The WASMs for the above two cases, for me reproducing the two different bad behaviors.

view this post on Zulip Wasmtime GitHub notifications bot (Sep 16 2025 at 18:52):

alexcrichton commented on issue #11701:

Ok this is kind of a wild bug. My understanding at this point is that the true bug lies here for the wasip1 target and here for the wasip2 target. I cannot yet explain the difference in --debug and --release, nor can I explain why this appears to be platform-specific. Some various learnings otherwise:

In the meantime though, what to do about this? Unfortunately I think we're in a bit of a problematic situation. I'm not sure how to do some sort of host-side change to fix this with the WASIp1 fd_readdir API. That's unfortunately what's required to get fixed here since the Rust standard library is going through WASIp1 for reading directories, which is implemented through the WASIp1-to-WASIp2 adapter. This means we've got the two lines to fix in Wasmtime at the start of this (one in native on in content). The difficulty is that fd_readdir, as specified, would effectively require buffering the entire directory's contents within the WASIp1-to-WASIp2 adapter which we basically can't do since dynamic allocations aren't possible. Without this buffering behavior I don't believe we can implement what's necessary for fd_readdir here which is to read the directory at most once from a continuous stream of entries.

Well, that's at least as far as I've gotten so far on this.

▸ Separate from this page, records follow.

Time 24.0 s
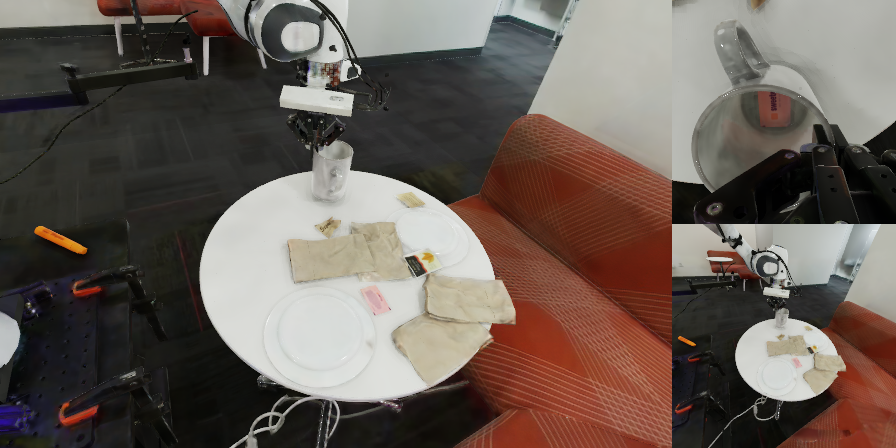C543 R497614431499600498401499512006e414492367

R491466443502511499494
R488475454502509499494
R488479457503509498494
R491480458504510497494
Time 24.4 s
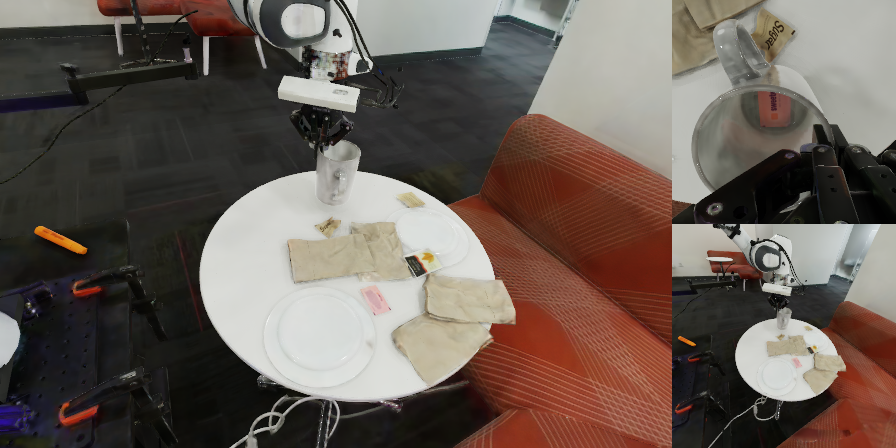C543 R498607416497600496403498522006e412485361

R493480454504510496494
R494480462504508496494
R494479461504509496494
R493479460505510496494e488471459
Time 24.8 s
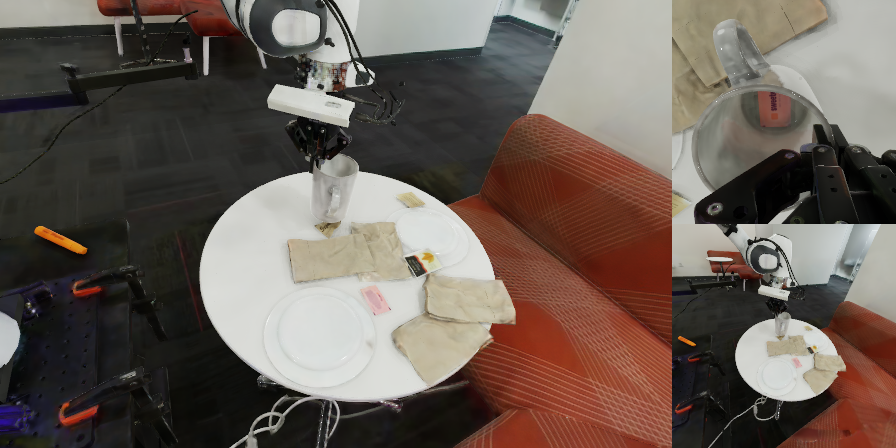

view this post on Zulip Wasmtime GitHub notifications bot (Sep 16 2025 at 19:04):

alexcrichton commented on issue #11701:

Ok well further staring found https://github.com/bytecodealliance/wasmtime/pull/11702 which is the cause of the release-mode-vs-debug-mode difference. With that I'm confident now that the only issue is the broken implementations of fd_readdir in this repo.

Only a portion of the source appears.